Graphene: A new way to write ObjectType with python3's annotation

Very interesting!

I really like this @ocavue ! I had no idea you could do this python annotations. I don't know much about annotations actually but I have a couple of questions:

• How would ObjectTypes work?
• Could you use both ObjectTypes and AnnotatedObjectType's in the same schema?
• Is there anything that can be expressed in the python type system that can't be expressed in GraphQL (or vice versa)?

I think keeping the ObjectType and AnnotatedObjectType separate is essential, not just for keeping python 2.7 compatibility, but also supporting both ways of writing ObjectTypes.

@ekampf @jkimbo Thanks for your like!

@jkimbo Here are my answers for your questions. I'm not very familiar with Graphene nor Annotation. So any corrections are welcome.

How would ObjectTypes work?

When Hero inherit ObjectType, ObjectType and it's base classes' __init_subclass_with_meta__ methods will be called. The main purpose of those __init_subclass_with_meta__ methods is create Hero._meta, who stores almost all information about Hero, like this one:

In [5]: Hero._meta.fields
Out[5]: OrderedDict([
            ('name', <graphene.types.field.Field at 0x10e6e11d0>),
            ('age', <graphene.types.field.Field at 0x10e6e1278>)
        ])

Could you use both ObjectTypes and AnnotatedObjectType's in the same schema?

if AnnotatedObjectType is a subclass of ObjectType, it should be easy to let them in the same schema.

Is there anything that can be expressed in the python type system that can't be expressed in GraphQL (or vice versa)?

The only thing that I can find is that python type can do static check by tools like mypy or pyre.
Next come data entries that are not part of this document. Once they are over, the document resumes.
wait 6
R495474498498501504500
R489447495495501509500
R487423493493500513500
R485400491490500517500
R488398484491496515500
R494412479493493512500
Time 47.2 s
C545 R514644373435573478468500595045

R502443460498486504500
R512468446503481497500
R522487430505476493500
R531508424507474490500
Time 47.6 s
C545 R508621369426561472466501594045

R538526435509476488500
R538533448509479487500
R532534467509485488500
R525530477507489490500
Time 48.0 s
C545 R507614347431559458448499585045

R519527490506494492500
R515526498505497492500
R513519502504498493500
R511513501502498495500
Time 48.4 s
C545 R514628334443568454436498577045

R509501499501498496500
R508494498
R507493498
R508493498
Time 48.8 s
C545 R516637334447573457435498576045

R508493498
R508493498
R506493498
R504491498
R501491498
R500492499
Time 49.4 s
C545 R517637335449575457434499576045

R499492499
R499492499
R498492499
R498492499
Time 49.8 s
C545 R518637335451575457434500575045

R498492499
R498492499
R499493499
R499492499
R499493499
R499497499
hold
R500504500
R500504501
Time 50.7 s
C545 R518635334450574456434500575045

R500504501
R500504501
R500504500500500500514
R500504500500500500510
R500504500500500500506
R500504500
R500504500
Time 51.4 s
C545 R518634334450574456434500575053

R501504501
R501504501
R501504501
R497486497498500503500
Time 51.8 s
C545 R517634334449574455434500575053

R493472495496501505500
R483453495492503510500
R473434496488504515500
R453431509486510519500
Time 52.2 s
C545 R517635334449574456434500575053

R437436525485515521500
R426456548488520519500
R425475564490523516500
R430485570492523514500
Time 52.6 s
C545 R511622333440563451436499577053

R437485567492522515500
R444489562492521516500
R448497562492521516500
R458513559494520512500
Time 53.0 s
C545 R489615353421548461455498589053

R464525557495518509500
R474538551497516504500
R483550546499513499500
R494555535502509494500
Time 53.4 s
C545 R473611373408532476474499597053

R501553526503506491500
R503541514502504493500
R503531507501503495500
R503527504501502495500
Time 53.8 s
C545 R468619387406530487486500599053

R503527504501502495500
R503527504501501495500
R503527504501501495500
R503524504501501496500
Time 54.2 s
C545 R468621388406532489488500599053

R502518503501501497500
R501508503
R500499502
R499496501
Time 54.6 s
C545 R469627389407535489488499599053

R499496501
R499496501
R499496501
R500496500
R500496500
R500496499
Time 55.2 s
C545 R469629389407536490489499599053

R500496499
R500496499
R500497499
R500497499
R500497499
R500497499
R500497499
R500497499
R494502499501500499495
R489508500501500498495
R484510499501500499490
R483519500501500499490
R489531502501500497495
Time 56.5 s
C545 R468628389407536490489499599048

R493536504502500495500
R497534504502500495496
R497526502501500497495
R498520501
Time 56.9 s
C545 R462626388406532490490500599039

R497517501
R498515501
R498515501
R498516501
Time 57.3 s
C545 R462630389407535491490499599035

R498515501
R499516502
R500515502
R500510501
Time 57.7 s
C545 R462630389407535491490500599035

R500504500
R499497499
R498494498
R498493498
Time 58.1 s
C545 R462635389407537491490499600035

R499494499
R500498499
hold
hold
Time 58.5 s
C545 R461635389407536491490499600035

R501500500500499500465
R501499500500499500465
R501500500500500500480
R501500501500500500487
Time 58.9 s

For example:

➜  cat -n test_type.py
     1  from typing import List
     2
     3
     4  def process_user(user_ids: List[int]):
     5      pass
     6
     7
     8  process_user([1, 2, 3])
     9  process_user([4, 5, "NOT_INT"])
➜  mypy .
test_type.py:9: error: List item 2 has incompatible type "str"; expected "int"

But I don't think it's a big deal because of two reasons:

1. typing only support python 3.5+
2. Graphene's type checker is made for request and response. There are not very "static".

I think keeping the ObjectType and AnnotatedObjectType separate is essential, not just for keeping python 2.7 compatibility, but also supporting both ways of writing ObjectTypes.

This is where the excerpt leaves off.